Thursday, November 18, 2010
So, my 17 year old, 6'4" son comes home from school really excited to show me that he had gotten a 97 on his ASVAB test (The Armed Forces Vocational Aptitude Battery). "that's good, honey" was all I could really say, not knowing what it really means. I found out later that it really hurt his feelings by not being more excited. I had him explain to me what the test really means, and what it means to him.
He went on to tell me that this test is what the military uses to determine if you are a viable candidate to recruit. Evidently, most people score around a 30, and a 97 pretty much garauntees any job they want. This is awesome for someone who really wants to be a part of the military. My son is that person. He told me that he has been talking to a Marine Recruiter about enlisting instead of going to college. Can I tell you that I am incredibly proud of him for choosing this life path, but it also scares the hell out of me???

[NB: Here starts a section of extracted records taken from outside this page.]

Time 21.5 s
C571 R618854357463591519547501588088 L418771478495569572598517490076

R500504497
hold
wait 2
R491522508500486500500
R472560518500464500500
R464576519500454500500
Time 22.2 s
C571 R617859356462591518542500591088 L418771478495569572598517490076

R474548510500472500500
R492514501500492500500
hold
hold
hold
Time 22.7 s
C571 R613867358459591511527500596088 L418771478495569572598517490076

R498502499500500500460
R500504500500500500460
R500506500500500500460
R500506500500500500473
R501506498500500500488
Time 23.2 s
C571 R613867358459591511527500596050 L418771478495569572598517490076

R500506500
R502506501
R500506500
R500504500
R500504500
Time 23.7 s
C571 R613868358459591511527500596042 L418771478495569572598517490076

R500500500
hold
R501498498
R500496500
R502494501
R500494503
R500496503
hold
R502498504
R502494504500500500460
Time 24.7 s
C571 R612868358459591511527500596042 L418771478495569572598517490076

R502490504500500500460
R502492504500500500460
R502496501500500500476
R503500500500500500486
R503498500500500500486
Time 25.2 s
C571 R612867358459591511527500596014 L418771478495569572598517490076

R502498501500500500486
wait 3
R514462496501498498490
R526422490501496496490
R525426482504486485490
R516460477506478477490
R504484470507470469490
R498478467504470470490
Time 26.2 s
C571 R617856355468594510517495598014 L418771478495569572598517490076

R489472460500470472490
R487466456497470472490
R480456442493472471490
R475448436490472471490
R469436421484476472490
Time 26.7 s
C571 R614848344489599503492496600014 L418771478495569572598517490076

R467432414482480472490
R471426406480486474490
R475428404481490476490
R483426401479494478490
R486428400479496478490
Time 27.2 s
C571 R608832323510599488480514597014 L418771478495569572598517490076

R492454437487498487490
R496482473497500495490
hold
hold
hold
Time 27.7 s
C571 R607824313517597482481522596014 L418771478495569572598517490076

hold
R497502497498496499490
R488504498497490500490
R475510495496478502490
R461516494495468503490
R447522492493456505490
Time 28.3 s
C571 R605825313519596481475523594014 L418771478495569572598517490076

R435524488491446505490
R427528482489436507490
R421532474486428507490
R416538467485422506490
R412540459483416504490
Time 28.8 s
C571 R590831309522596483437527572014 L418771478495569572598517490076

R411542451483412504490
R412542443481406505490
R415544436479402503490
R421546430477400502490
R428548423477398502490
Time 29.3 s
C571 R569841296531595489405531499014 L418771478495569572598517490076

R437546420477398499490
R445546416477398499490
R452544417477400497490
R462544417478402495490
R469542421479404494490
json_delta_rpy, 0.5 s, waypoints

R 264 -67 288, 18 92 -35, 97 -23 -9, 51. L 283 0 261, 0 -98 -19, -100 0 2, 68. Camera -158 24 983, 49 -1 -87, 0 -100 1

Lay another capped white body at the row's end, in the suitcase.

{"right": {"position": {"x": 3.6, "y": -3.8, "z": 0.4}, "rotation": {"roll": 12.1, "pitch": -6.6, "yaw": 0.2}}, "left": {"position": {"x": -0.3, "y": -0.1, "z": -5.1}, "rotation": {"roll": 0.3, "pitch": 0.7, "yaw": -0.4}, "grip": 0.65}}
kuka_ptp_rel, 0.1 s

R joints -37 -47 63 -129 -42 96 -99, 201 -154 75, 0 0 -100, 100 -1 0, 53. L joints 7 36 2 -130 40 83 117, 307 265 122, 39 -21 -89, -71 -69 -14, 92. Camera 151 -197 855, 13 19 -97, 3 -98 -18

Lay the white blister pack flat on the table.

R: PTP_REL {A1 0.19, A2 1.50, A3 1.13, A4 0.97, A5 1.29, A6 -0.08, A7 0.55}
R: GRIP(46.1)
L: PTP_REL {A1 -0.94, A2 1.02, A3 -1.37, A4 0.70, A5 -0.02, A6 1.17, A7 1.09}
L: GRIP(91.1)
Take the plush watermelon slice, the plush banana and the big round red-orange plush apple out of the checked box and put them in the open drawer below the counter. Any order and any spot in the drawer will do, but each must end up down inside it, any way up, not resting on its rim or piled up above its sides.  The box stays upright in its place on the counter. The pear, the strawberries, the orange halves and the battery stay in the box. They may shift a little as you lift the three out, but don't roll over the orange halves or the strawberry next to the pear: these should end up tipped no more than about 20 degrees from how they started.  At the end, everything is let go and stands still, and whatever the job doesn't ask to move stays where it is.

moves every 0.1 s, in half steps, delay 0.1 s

This is my little boy. It doesn't matter that he towers over me, or has a voice so low he can sing baritone. He's still my little boy and I don't want to put him in harms way, let alone let him choose something that will intentionally do just that.
He is graduating from high school this year, and I know he will be an adult. It's hard enough to let go and see him off to college. I have to put my big girl pants on and deal with the fact that this is his decision. I'm just going put on a brave face for him, then go cry in a corner when he's not looking.